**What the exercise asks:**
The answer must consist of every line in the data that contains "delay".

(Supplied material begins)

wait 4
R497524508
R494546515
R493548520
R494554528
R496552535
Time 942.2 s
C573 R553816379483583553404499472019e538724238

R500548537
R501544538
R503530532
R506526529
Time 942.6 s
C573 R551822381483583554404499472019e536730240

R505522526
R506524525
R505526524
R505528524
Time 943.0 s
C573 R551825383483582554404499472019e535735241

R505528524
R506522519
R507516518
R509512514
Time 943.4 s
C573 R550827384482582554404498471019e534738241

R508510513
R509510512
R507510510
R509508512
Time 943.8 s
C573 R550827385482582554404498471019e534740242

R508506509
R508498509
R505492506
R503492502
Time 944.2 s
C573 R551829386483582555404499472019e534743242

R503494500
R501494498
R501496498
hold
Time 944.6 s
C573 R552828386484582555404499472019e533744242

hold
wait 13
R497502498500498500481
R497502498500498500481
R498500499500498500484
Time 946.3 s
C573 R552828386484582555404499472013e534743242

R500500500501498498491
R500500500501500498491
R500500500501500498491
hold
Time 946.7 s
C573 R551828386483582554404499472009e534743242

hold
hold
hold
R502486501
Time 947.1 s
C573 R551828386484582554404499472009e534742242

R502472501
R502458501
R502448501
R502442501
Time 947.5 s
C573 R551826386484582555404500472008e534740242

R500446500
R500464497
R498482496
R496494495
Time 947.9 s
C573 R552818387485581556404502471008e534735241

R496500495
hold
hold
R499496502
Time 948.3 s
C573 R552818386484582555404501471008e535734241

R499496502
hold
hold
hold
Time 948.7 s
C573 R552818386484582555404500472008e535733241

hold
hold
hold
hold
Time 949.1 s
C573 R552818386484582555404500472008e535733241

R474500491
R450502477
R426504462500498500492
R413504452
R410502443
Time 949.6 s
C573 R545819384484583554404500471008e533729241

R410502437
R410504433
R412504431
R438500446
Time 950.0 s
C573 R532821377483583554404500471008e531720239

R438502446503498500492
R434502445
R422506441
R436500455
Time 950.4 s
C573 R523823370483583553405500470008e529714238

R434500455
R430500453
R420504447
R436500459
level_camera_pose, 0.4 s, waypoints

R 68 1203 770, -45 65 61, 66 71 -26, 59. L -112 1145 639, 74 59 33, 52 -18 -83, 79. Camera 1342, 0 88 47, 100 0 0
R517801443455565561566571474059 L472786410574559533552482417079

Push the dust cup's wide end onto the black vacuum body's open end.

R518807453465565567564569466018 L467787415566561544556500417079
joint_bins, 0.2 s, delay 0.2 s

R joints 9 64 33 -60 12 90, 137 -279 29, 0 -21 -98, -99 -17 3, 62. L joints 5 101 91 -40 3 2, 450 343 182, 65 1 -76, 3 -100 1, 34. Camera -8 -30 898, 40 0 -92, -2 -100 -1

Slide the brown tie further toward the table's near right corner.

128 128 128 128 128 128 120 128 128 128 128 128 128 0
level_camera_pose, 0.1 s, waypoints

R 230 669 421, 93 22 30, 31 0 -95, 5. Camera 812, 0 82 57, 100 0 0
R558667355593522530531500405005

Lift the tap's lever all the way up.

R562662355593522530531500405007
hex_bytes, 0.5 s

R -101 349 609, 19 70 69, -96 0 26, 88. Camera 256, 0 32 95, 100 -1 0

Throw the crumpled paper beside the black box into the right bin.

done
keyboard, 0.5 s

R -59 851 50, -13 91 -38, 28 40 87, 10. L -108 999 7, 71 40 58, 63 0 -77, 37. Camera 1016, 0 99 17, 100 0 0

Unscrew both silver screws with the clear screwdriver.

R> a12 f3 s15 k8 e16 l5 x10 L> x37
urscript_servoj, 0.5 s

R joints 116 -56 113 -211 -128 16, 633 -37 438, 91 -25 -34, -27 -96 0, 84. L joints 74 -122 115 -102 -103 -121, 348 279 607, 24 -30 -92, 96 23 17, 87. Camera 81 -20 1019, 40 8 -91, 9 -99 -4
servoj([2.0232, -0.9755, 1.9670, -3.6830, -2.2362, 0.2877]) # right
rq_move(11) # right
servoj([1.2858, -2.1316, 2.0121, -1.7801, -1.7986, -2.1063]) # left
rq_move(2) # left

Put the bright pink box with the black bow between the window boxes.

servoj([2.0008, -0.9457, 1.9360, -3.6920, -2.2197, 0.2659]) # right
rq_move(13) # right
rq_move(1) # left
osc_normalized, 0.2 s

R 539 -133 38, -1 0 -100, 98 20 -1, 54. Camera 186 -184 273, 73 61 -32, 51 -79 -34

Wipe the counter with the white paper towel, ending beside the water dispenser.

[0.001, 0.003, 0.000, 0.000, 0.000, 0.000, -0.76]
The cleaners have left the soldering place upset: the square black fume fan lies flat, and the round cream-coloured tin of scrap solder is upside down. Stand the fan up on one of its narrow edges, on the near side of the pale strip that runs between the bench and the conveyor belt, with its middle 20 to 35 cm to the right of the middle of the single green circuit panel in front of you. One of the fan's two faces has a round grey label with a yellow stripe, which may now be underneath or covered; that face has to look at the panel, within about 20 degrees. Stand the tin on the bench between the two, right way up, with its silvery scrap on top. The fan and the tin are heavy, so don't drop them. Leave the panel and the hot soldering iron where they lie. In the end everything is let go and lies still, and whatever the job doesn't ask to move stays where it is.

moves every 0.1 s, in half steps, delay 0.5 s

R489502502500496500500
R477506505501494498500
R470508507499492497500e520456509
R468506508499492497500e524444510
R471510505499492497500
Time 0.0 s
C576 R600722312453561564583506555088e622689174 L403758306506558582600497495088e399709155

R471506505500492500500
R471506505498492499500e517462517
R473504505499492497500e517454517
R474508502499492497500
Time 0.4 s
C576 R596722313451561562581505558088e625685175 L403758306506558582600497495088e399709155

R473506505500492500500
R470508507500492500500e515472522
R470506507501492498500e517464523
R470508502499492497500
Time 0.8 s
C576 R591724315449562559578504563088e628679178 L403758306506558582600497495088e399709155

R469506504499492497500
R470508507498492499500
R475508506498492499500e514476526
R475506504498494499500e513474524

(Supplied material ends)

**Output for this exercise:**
joint_bins, 0.2 s, delay 0.2 s
moves every 0.1 s, in half steps, delay 0.5 s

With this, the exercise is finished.